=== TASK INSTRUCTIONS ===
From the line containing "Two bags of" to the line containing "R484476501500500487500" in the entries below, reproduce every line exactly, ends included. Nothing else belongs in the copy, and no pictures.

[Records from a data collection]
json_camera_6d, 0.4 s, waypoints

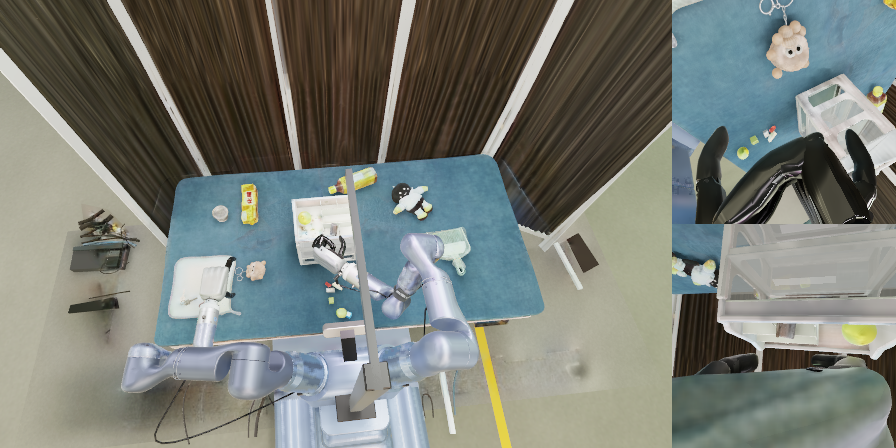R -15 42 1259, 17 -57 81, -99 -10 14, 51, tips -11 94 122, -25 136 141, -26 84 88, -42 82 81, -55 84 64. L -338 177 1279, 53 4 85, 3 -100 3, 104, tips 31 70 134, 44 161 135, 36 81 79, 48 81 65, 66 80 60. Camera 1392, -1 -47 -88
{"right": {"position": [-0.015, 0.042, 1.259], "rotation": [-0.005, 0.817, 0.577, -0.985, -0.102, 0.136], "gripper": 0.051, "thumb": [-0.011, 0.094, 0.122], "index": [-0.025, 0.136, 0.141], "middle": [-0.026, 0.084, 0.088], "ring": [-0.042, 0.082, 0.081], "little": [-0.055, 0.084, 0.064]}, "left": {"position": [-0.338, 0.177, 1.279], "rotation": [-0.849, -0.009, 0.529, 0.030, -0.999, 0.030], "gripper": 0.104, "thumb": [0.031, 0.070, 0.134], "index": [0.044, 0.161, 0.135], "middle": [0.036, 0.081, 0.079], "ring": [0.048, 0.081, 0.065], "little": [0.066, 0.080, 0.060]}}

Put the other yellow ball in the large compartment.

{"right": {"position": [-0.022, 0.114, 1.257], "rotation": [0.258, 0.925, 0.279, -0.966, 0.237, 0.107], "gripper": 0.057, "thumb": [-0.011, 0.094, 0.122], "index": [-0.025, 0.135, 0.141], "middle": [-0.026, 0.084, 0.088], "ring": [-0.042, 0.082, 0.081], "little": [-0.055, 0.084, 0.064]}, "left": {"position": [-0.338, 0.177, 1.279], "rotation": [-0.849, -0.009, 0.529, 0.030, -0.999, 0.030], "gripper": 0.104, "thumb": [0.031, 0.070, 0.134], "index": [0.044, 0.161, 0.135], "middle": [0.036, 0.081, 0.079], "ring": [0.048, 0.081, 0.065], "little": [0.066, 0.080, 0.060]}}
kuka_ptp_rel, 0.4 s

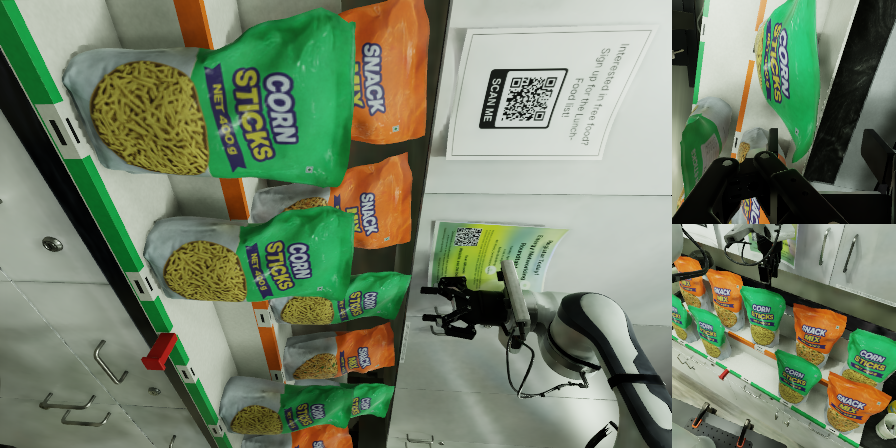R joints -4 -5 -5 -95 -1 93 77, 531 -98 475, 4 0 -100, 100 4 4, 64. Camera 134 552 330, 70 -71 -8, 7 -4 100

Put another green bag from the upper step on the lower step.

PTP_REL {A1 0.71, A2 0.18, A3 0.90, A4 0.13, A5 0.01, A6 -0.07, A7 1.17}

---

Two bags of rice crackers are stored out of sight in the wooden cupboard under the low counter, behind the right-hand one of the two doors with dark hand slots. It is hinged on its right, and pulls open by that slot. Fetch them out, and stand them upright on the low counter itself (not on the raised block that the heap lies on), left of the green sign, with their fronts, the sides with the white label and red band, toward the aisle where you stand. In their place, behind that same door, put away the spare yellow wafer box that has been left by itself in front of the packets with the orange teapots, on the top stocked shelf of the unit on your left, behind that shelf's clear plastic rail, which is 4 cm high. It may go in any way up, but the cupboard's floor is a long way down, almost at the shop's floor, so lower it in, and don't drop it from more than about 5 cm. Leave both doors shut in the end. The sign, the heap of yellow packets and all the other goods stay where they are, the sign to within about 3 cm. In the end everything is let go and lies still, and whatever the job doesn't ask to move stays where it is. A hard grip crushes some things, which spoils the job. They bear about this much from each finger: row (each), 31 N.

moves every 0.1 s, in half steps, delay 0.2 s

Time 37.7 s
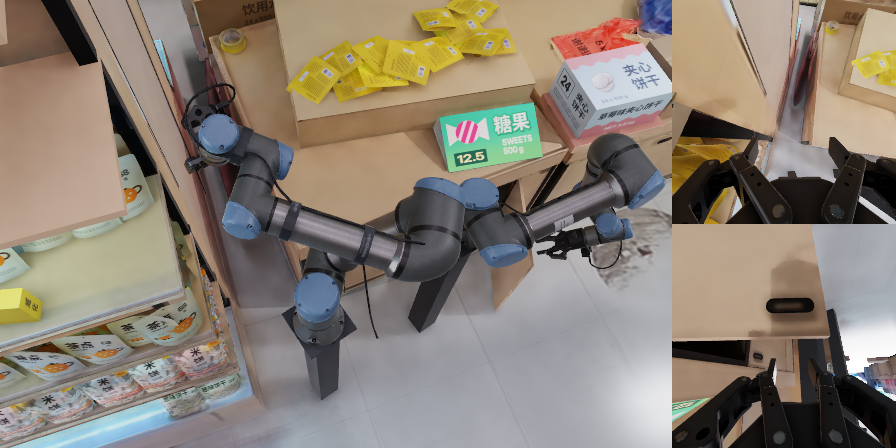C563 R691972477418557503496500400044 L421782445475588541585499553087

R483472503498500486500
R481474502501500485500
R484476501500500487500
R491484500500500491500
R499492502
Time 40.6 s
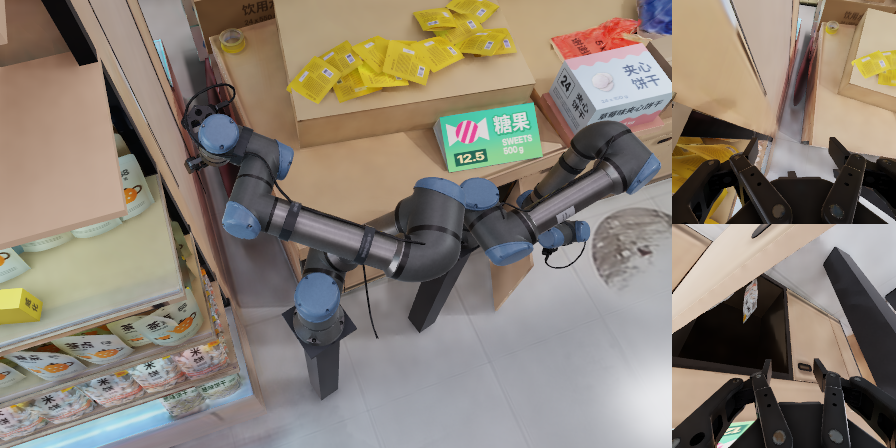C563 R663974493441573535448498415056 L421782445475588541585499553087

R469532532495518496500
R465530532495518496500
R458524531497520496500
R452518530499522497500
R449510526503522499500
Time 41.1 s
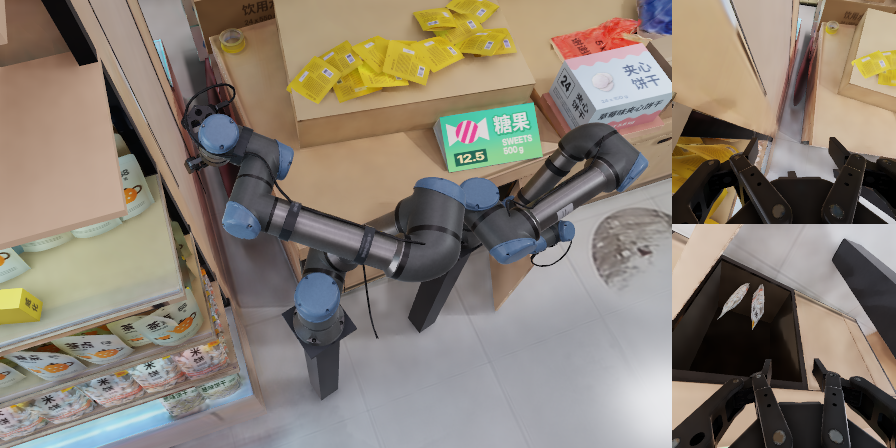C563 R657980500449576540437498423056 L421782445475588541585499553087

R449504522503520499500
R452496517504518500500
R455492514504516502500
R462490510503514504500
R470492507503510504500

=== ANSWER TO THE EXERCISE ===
Two bags of rice crackers are stored out of sight in the wooden cupboard under the low counter, behind the right-hand one of the two doors with dark hand slots. It is hinged on its right, and pulls open by that slot. Fetch them out, and stand them upright on the low counter itself (not on the raised block that the heap lies on), left of the green sign, with their fronts, the sides with the white label and red band, toward the aisle where you stand. In their place, behind that same door, put away the spare yellow wafer box that has been left by itself in front of the packets with the orange teapots, on the top stocked shelf of the unit on your left, behind that shelf's clear plastic rail, which is 4 cm high. It may go in any way up, but the cupboard's floor is a long way down, almost at the shop's floor, so lower it in, and don't drop it from more than about 5 cm. Leave both doors shut in the end. The sign, the heap of yellow packets and all the other goods stay where they are, the sign to within about 3 cm. In the end everything is let go and lies still, and whatever the job doesn't ask to move stays where it is. A hard grip crushes some things, which spoils the job. They bear about this much from each finger: row (each), 31 N.

moves every 0.1 s, in half steps, delay 0.2 s

Time 37.7 s
C563 R691972477418557503496500400044 L421782445475588541585499553087

R483472503498500486500
R481474502501500485500
R484476501500500487500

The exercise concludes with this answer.